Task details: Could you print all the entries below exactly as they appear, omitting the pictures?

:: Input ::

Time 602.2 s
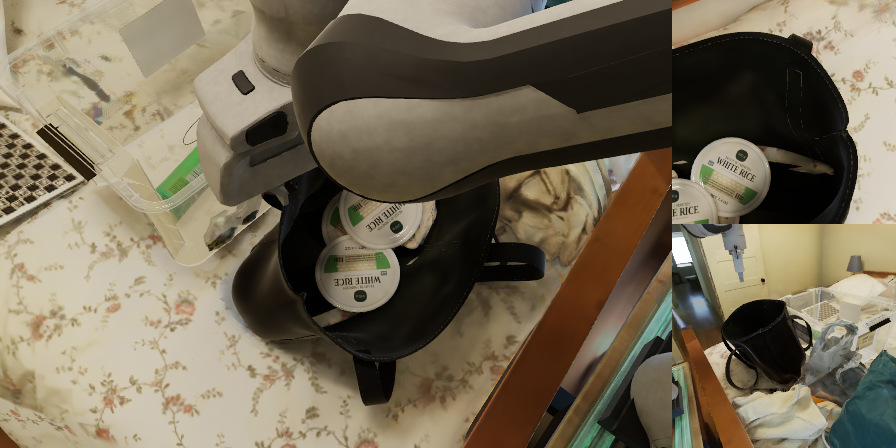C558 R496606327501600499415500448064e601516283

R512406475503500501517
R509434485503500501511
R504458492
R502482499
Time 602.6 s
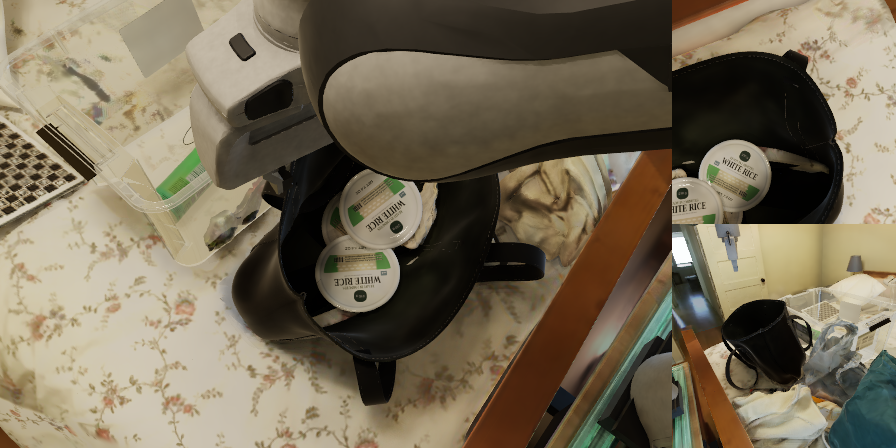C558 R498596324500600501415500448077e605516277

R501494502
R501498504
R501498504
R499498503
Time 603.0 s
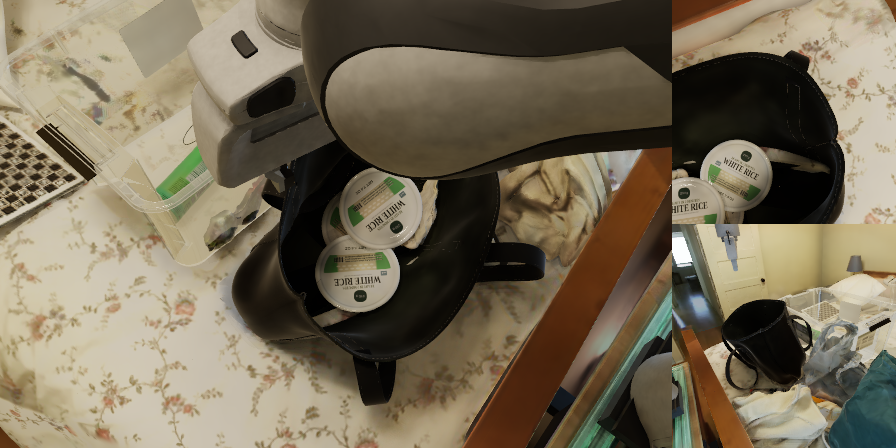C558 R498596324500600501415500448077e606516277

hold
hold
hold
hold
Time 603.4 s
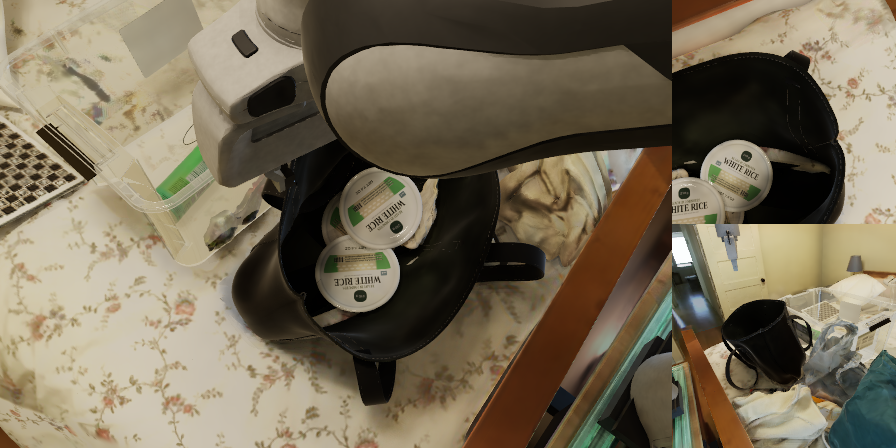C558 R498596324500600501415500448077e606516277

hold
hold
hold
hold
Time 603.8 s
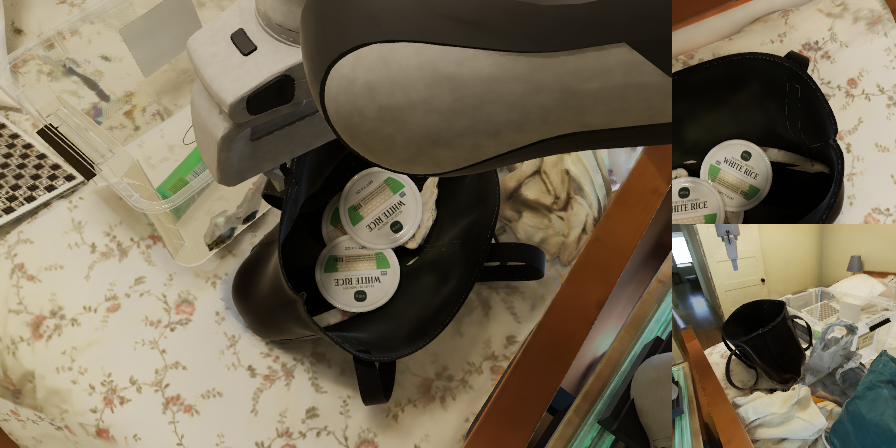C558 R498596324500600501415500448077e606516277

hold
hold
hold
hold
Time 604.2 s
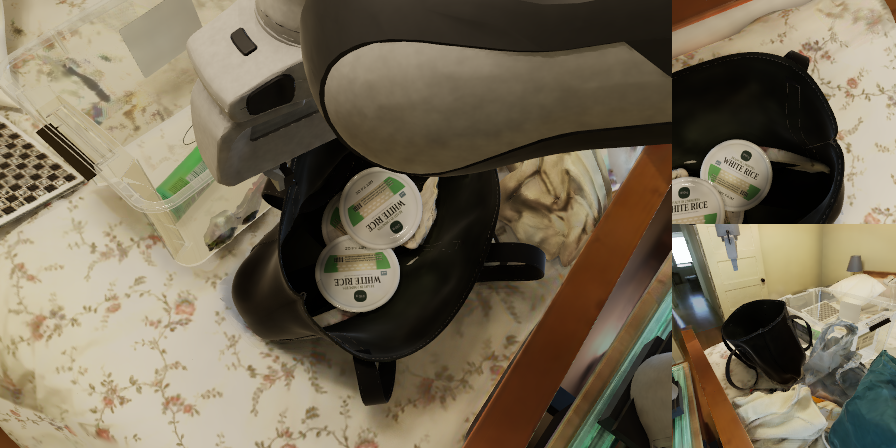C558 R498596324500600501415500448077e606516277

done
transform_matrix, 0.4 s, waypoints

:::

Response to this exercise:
Time 602.2 s
C558 R496606327501600499415500448064e601516283

R512406475503500501517
R509434485503500501511
R504458492
R502482499
Time 602.6 s
C558 R498596324500600501415500448077e605516277

R501494502
R501498504
R501498504
R499498503
Time 603.0 s
C558 R498596324500600501415500448077e606516277

hold
hold
hold
hold
Time 603.4 s
C558 R498596324500600501415500448077e606516277

hold
hold
hold
hold
Time 603.8 s
C558 R498596324500600501415500448077e606516277

hold
hold
hold
hold
Time 604.2 s
C558 R498596324500600501415500448077e606516277

done
transform_matrix, 0.4 s, waypoints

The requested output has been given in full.